Real Live – Bob, der Performer


Die frühen Folktage 1960 – 1964

Wo immer es im hippen New Yorker Stadtteil Greenwich Vlllage eine Bühne gibt, kennt das Publikum den Typen mit dem Cord-Käppi auf dem Kopf, der Halterung für die Harmonika um den Hals, der Gitarre und einer Stimme, die, so ein Kritiker, klingt, „als käme sie über die Mauern einer Lungenheilanstalt“. Mit ihr raspelt er sich durch Traditionais, Bluesklassiker und eigene Stücke. Und Robert Shelton schreibt in der „New York Times“ vom 29. September 1961: „Kein Zweifel, er platzt vor Talent.“ Vier Wochen später hat Dylan einen Plattenvertrag. Sound for glory.

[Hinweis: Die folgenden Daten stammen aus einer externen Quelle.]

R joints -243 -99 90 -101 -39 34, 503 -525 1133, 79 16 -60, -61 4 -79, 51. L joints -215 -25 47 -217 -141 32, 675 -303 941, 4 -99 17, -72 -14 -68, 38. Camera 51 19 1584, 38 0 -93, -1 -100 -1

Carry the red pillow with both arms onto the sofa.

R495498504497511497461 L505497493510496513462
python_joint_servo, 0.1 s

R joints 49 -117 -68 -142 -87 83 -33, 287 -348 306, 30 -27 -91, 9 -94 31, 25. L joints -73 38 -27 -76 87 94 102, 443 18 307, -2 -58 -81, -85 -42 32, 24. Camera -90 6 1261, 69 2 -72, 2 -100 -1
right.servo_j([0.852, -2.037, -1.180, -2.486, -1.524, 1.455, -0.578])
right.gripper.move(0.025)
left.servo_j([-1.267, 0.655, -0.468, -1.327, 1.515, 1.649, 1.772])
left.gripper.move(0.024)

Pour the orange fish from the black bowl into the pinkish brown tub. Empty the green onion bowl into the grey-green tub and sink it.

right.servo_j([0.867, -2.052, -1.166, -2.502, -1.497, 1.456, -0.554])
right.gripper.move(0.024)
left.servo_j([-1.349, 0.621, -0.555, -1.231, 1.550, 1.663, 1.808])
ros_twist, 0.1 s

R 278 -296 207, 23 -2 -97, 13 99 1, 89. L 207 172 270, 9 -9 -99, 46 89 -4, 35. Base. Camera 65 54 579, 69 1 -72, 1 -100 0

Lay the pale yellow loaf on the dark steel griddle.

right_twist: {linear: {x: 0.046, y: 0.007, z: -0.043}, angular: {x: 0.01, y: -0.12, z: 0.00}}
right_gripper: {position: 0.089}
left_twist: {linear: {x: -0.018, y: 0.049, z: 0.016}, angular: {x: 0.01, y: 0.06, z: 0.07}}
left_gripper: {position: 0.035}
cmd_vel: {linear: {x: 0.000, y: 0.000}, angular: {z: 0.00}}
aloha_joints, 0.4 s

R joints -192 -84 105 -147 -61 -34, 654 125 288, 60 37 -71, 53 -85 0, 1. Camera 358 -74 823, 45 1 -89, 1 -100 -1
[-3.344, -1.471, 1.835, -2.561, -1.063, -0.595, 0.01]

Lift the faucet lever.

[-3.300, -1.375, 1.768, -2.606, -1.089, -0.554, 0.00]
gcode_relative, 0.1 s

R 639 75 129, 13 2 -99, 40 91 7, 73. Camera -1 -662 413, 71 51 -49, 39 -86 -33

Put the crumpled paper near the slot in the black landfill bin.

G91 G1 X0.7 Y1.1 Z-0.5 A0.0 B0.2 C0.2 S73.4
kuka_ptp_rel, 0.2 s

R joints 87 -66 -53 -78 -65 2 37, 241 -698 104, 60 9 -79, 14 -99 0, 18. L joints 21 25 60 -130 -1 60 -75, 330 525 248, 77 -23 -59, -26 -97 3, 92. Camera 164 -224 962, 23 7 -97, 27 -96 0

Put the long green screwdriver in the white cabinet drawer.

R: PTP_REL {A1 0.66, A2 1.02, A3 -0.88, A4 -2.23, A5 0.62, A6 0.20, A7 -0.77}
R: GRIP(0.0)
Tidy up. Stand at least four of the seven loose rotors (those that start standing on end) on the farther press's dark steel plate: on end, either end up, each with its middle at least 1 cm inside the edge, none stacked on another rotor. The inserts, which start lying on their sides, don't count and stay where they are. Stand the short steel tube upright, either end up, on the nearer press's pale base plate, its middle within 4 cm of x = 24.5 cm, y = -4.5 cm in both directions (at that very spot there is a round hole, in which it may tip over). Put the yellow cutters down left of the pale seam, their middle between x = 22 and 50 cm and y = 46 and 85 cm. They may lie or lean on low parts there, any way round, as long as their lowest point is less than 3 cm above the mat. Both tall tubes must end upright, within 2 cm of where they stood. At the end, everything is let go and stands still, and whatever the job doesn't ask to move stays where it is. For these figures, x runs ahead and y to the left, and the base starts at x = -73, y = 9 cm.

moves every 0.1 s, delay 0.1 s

Die elektrische Phase 1965/1966

Pete Seeger ist außer sich. Am liebsten würde der sonst so friedfertige Folksänger mit einer Axt die Kabel durchschlagen: Der Kerl da draußen spielt doch tatsächlich-Rock’n’Roll. Beim Newport Folk Festival! Und die Fans? Buhen bei „Maggie’s Farm“, pfeifen bei „It Takes A Lot To Laugh“. Dennoch gibt es nach diesem Tag, dem 25. Juli 1965, kein Zurück für Bob. Forest Hills? Buhen und Pfeifen. Hollywood Bowl? Royal Albert Hall in London? Buhen, Pfeifen, Judas!“-Rufe. Ein Ritual, überall. In Manchester streitet sich Dylan mit einem Zuschauer herum, herrscht dann seine Band an, „play it fuckin‘ loud!!“ – und gemeinsam stürzen sie sich in „Like A Rolling Stone“. Als gäbe es kein Morgen mehr.

Die Rolling Thunder Revue 1975/1976

Ein Traum: mit Freunden durch die Lande ziehen und in Clubs, wenn’s sein muss auch Heuschobern, aufspielen; eine Minstrelshow, wie in den alten Zeiten, lange vor Radio und TV. Natürlich sind’s dann nie Heuschober und selten winzige Clubs, aber das mit den Freunden stimmt schon: Ramblin‘ Jack Elliott ist dabei und Joan Baez, Bobby Neuwirth und Kinky Friedman, Roger McGuinn und Mick Ronson. Jeder singt ein paar eigene Stücke, und Dylan singt seine Songs, und am Ende singen alle Woody Guthries „This Land Is Your Land“. Zu hören auf der LP HARD RAIN, zu sehen im einzigartigen Film-Dokument „Renaldo & Clara“.

Die Budokan-Bigband 1978

Für Paul Williams ist es „womöglich einer der großen Momente im Leben des Künstlers“, Dylan selbst bekundet oft, er bekomme jedesmal eine Gänsehaut, wenn er an den Auftritt vom 1. Juli 1978 auf dem Nürnberger Zeppelinfeld denke. Zuvor drangen seltsame Nachrichten aus Japan herüber: Mit Bigband sei er unterwegs,gebe den Entertainer, spiele Reggae(!)-Versionen seiner Klassiker, manche Stücke erkenne man gar erst beim Refrain. Bob goes to Las Vegas? Ja, aber es ist grandios, so grandios, dass man sich in diese alten, vertrauten Songs aufs Neue verliebt.

Der Prediger unterwegs 1979/1980

Der Freigeist von einst verkündet das Wort Gottes, gibt den geläuterten Sünder, weigert sich, alte Songs (Teufelszeug?) zu spielen, und predigt lieber: „You Gotta Serve Somebody“,“Property Of Jesus“, „Gonna Change My Way Of Thinking“ usw., kein „How does it feel?“ weit und breit, statt dessen jauchzen die Gospeldamen: Praise the Lord! Hallelujah!

The Never-Ending Tour 1988 – ???

Dreizehn Jahre nun schon: Der notorisch Missgelaunte zieht rastlos um die Welt, strotzt ob in Bad Mergentheim oder im Madison Square Garden – nur so vor Spielfreude, tritt bei MTV auf und, was ihm mancher übel nimmt, gar vor dem Papst. Aufhören? Geht nicht. „Ich wäre verloren“, sagt er. 60 Jahre ist er jetzt alt, der ewige Drifter, seit vier Jahrzehnten unterwegs, immer noch „with no direction hörne““. Hut ab, Mr. Dylan – und: Danke!